My favourite go-to Indian snack is papdi chaat, bhelpuri, Mumbai sandwich from a stall near St Xavier's College, and all types of street food. I love rajma chawal, and the one dish I always go back to is the first dish I ever tried, which is keema. Add to that all the north Indian flavours that are my absolute favourite.
6. How popular Indian food is in Australia?
It is definitely popular and enjoying a big boom in Australia right now. Indian cuisine is in fact becoming one of the most popular ones there.. A lot of southeast Asian flavours were really big in Australia but now the Indian side of the region is coming out and through MasterChef and obviously the huge population of Indians who have moved to Australia play a huge part. A lot of Australians are now exposed to Indian flavours other than just butter chicken, and everyone just loves it. They are really starting to understand that there’s so much more to Indian food.
7. What was your inspiration behind putting Indian cuisine on the world map?
I love Indian flavours. Initially it was all for my son, and I really wanted to make sure that in Australia he’s taking a paratha to school in his lunch box for him to feel comfortable in doing that. I wanted people to understand that he should feel proud of his Indian heritage, and I made sure he’s comfortable eating all this in a different country and not feeling like an outcast. That’s how it started and in turn I just really fell in love with the cuisine.
8. What's common between Australia and India when it comes to food?
Definitely charcoal, because cooking in a tandoor and charcoal barbeque is really big in Australia. Now people in Australia are adopting those beautiful marinades and amping up their grills. Regular Australian food has evolved so much and is taking on a lot more flavour.
9. Your favourite Indian restaurants that one should visit in Australia.
In India, I love Maharaja Bhog and Mahesh Lunch Home in Juhu. In Australia, the Indian restaurants I usually go to and would recommend are Babu Ji, Daughter-in-law and Roti Boti.

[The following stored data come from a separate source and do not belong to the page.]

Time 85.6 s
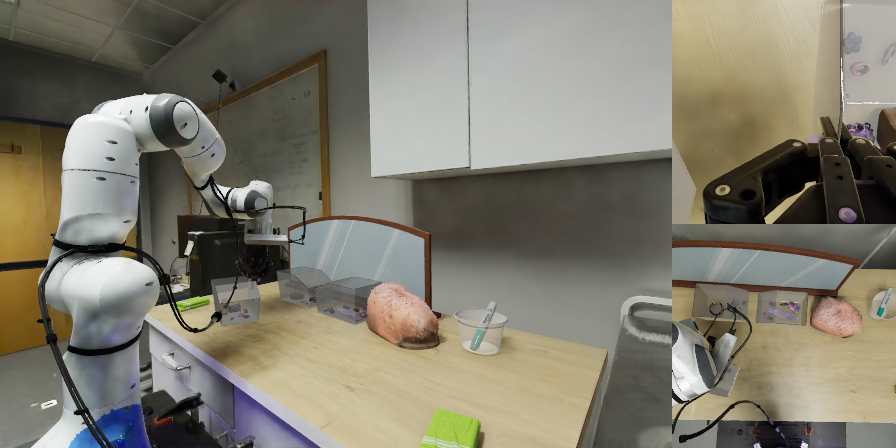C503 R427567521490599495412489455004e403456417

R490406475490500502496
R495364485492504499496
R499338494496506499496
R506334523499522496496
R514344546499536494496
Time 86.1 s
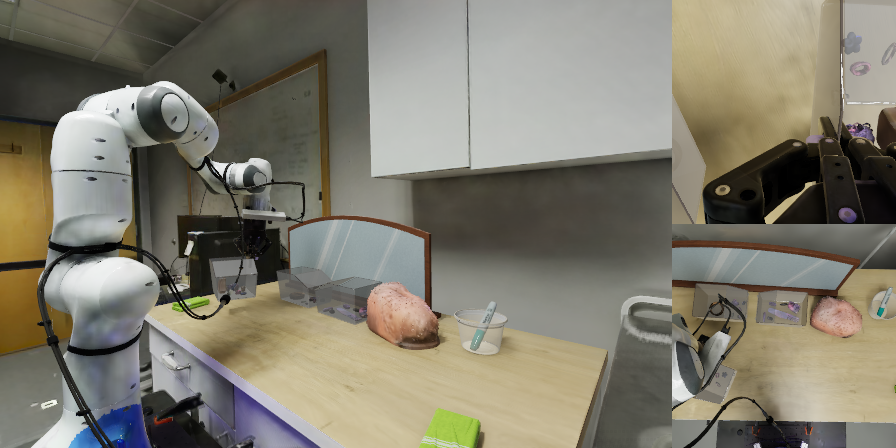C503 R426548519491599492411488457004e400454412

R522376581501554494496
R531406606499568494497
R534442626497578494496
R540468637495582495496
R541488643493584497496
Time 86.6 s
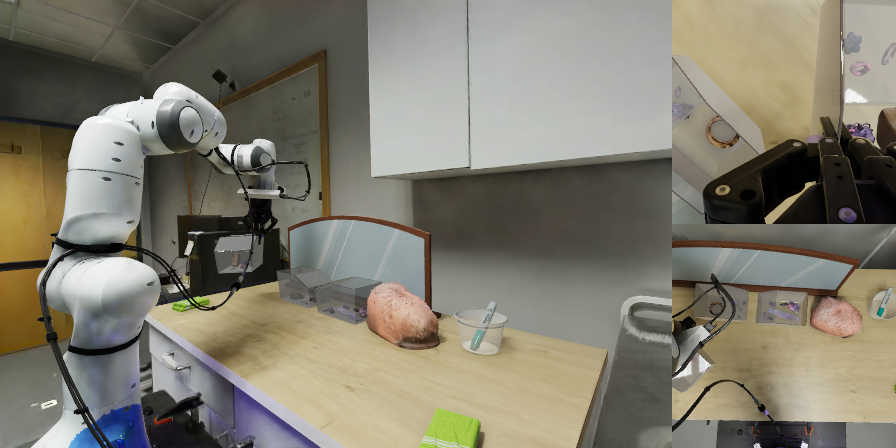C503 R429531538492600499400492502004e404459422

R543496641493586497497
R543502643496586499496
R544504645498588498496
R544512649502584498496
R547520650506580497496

10. One Indian ingredient that you use in multiple ways and how?
It has to be chilli. I like it in the way that it can add depth to a dish and not just heat so for me it’s about playing around with the different kinds of chilli is what I like to do. It’s more about the flavour and depth of chillies, such as Kashmiri chilli which is mild and adds that smokiness and depth to the dish. I like to use lots of ghee and butter also. People think it’s unhealthy but if you use high quality ingredients, it's important for us to add these to our diet.